Class GroupingTableMapper

java.lang.Object
org.apache.hadoop.mapreduce.Mapper<ImmutableBytesWritable,Result,KEYOUT,VALUEOUT>
org.apache.hadoop.hbase.mapreduce.TableMapper<ImmutableBytesWritable,Result>
org.apache.hadoop.hbase.mapreduce.GroupingTableMapper
All Implemented Interfaces:
org.apache.hadoop.conf.Configurable

@Public public class GroupingTableMapper extends TableMapper<ImmutableBytesWritable,Result> implements org.apache.hadoop.conf.Configurable
Extract grouping columns from input record.
  • Nested Class Summary

    Nested classes/interfaces inherited from class org.apache.hadoop.mapreduce.Mapper

    org.apache.hadoop.mapreduce.Mapper.Context
  • Field Summary

    Fields
    Modifier and Type
    Field
    Description
    protected byte[][]
    The grouping columns.
    private org.apache.hadoop.conf.Configuration
    The current configuration.
    static final String
    JobConf parameter to specify the columns used to produce the key passed to collect from the map phase.
  • Constructor Summary

    Constructors
    Constructor
    Description
     
  • Method Summary

    Modifier and Type
    Method
    Description
    createGroupKey(byte[][] vals)
    Create a key by concatenating multiple column values.
    protected byte[][]
    Extract columns values from the current record.
    org.apache.hadoop.conf.Configuration
    Returns the current configuration.
    static void
    initJob(String table, Scan scan, String groupColumns, Class<? extends TableMapper> mapper, org.apache.hadoop.mapreduce.Job job)
    Use this before submitting a TableMap job.
    void
    map(ImmutableBytesWritable key, Result value, org.apache.hadoop.mapreduce.Mapper<ImmutableBytesWritable,Result,ImmutableBytesWritable,Result>.org.apache.hadoop.mapreduce.Mapper.Context context)
    Extract the grouping columns from value to construct a new key.
    void
    setConf(org.apache.hadoop.conf.Configuration configuration)
    Sets the configuration.

    Methods inherited from class org.apache.hadoop.mapreduce.Mapper

    cleanup, run, setup

    Methods inherited from class java.lang.Object

    clone, equals, finalize, getClass, hashCode, notify, notifyAll, toString, wait, wait, wait
  • Field Details

    • GROUP_COLUMNS

      public static final String GROUP_COLUMNS
      JobConf parameter to specify the columns used to produce the key passed to collect from the map phase.
      See Also:
    • columns

      protected byte[][] columns
      The grouping columns.
    • conf

      private org.apache.hadoop.conf.Configuration conf
      The current configuration.
  • Constructor Details

  • Method Details

    • initJob

      public static void initJob(String table, Scan scan, String groupColumns, Class<? extends TableMapper> mapper, org.apache.hadoop.mapreduce.Job job) throws IOException
      Use this before submitting a TableMap job.
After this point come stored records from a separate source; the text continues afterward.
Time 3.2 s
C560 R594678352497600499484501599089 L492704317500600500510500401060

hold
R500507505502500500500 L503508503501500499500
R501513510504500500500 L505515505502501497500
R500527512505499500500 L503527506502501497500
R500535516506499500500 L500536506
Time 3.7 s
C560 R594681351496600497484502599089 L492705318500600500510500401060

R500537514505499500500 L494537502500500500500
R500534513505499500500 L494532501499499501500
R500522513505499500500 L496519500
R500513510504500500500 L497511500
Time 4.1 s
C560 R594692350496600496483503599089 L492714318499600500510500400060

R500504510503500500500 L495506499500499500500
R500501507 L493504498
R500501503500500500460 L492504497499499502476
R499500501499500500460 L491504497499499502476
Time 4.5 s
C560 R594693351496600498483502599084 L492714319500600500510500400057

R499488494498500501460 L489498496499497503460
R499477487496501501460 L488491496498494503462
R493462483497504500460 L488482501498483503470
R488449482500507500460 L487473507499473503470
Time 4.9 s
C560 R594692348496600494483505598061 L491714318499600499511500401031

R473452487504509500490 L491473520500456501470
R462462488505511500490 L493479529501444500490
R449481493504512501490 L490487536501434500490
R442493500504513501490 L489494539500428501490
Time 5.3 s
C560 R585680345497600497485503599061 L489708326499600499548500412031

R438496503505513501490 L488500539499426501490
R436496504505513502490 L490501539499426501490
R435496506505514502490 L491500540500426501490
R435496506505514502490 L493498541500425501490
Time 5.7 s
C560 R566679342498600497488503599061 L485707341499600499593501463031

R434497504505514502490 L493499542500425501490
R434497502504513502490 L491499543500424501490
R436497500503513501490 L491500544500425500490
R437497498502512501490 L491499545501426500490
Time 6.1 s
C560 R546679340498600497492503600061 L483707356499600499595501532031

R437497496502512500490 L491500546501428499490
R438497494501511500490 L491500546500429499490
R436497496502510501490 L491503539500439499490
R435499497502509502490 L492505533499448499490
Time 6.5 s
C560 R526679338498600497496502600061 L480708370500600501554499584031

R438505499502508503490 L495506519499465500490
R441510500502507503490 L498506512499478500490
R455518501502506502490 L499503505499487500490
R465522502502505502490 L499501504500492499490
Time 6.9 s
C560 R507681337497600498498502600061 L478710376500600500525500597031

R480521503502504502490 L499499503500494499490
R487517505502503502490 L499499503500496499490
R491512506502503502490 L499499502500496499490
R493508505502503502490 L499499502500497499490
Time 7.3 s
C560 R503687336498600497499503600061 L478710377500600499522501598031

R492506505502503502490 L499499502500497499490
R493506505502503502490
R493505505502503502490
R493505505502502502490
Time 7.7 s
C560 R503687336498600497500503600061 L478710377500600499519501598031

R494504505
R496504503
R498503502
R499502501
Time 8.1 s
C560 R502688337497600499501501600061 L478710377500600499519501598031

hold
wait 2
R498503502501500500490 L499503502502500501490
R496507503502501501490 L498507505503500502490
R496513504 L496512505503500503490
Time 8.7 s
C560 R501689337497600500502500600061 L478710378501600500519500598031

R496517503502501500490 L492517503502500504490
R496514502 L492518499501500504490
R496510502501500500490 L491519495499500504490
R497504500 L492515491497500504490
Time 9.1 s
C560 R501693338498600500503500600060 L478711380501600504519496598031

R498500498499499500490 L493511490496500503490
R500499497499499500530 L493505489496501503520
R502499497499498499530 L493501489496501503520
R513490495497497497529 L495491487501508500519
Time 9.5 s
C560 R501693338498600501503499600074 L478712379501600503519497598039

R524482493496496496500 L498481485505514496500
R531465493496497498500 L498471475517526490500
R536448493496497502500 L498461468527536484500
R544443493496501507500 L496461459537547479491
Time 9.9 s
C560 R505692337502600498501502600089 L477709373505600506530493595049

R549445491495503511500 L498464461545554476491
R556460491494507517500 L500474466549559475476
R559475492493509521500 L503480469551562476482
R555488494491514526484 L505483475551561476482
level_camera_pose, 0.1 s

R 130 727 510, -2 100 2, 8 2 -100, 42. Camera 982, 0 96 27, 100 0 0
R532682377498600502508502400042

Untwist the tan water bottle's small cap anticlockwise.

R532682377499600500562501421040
It will appropriately set up the job.
      Parameters:
      table - The table to be processed.
      scan - The scan with the columns etc.
      groupColumns - A space separated list of columns used to form the key used in collect.
      mapper - The mapper class.
      job - The current job.
      Throws:
      IOException - When setting up the job fails.
    • map

      public void map(ImmutableBytesWritable key, Result value, org.apache.hadoop.mapreduce.Mapper<ImmutableBytesWritable,Result,ImmutableBytesWritable,Result>.org.apache.hadoop.mapreduce.Mapper.Context context) throws IOException, InterruptedException
      Extract the grouping columns from value to construct a new key. Pass the new key and value to reduce. If any of the grouping columns are not found in the value, the record is skipped.
      Overrides:
      map in class org.apache.hadoop.mapreduce.Mapper<ImmutableBytesWritable,Result,ImmutableBytesWritable,Result>
      Parameters:
      key - The current key.
      value - The current value.
      context - The current context.
      Throws:
      IOException - When writing the record fails.
      InterruptedException - When the job is aborted.
    • extractKeyValues

      protected byte[][] extractKeyValues(Result r)
      Extract columns values from the current record. This method returns null if any of the columns are not found.

      Override this method if you want to deal with nulls differently.

      Parameters:
      r - The current values.
      Returns:
      Array of byte values.
    • createGroupKey

      protected ImmutableBytesWritable createGroupKey(byte[][] vals)
      Create a key by concatenating multiple column values.

      Override this function in order to produce different types of keys.

      Parameters:
      vals - The current key/values.
      Returns:
      A key generated by concatenating multiple column values.
    • getConf

      public org.apache.hadoop.conf.Configuration getConf()
      Returns the current configuration.
      Specified by:
      getConf in interface org.apache.hadoop.conf.Configurable
      Returns:
      The current configuration.
      See Also:
      • Configurable.getConf()
    • setConf

      public void setConf(org.apache.hadoop.conf.Configuration configuration)
      Sets the configuration. This is used to set up the grouping details.
      Specified by:
      setConf in interface org.apache.hadoop.conf.Configurable
      Parameters:
      configuration - The configuration to set.
      See Also:
      • Configurable.setConf(org.apache.hadoop.conf.Configuration)